The LNG projects are designed to debut at a time when buyers will have ample supply options, from the U.S. to Canada to Qatar. And it’s unclear how much appetite there will be to soak it up. “Globally for LNG demand, there is quite a bit of uncertainty about how large demand growth can be in the medium-term,” said Rivera.

In a recent report, International Energy Agency Director of Energy Markets and Security Keisuke Sadamor described gas market trends as “fragile, with clear risks of future volatility”, including potential transit chokepoints in the Panama Canal and Red Sea.

Trump’s comeback ushers in more questions about future LNG market conditions, including the potential for a supply glut. Among Trump’s campaign promises, for example, is ending Russia’s war with Ukraine, a move that could unleash more Russian gas supply into Europe. Existing contracts for the transit of Russian gas through Ukraine expire at the end of 2024.

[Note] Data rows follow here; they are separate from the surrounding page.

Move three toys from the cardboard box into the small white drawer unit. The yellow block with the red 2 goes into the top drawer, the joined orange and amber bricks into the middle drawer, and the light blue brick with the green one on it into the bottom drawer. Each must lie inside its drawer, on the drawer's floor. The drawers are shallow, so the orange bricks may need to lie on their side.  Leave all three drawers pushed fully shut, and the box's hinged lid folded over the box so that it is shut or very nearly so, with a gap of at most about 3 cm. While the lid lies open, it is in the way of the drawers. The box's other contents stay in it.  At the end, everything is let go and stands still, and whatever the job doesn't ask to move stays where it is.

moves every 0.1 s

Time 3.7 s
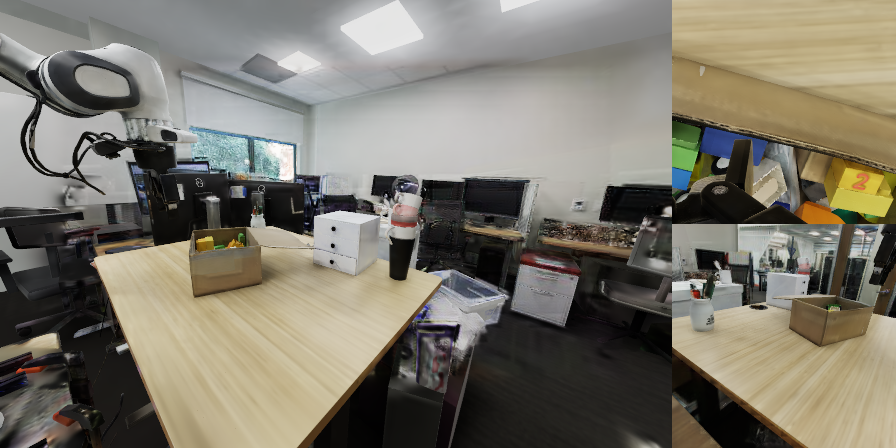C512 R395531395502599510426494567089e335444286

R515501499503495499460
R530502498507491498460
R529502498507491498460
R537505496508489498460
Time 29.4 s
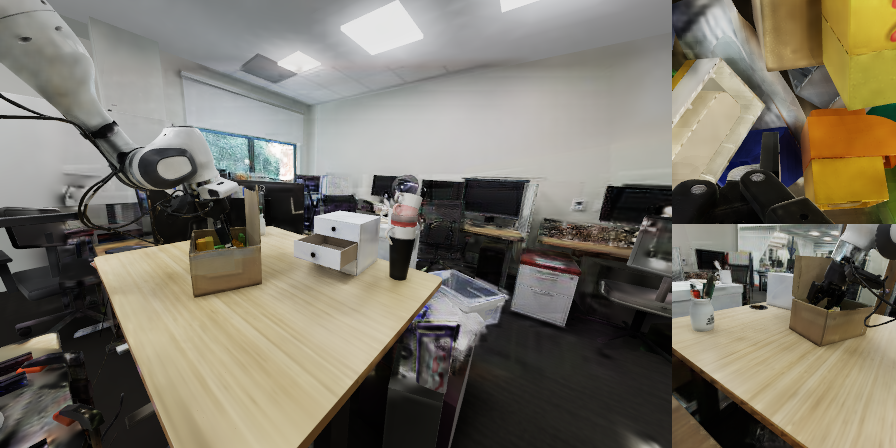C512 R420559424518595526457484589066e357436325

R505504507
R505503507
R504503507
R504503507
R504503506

In the U.S., the world’s largest LNG exporter, Trump is expected to lift a pause on new LNG export projects that was imposed by the outgoing Biden administration in January. Even without the pause, U.S. export capacity is on track to double by 2030, said Rivera. “There will be a massive increase on the supply side in the next few years.”

On the demand side, Trump’s planned tariffs could spark another trade war with China. Then there are questions over the pace of energy transition plans, especially in Europe and the U.S.

Marín seems undaunted. “The window is now,” he said. “If you delay, the U.S. will win on supply and you’re left out. So then we’ll say Vaca Muerta is beautiful, but it stays in the ground.”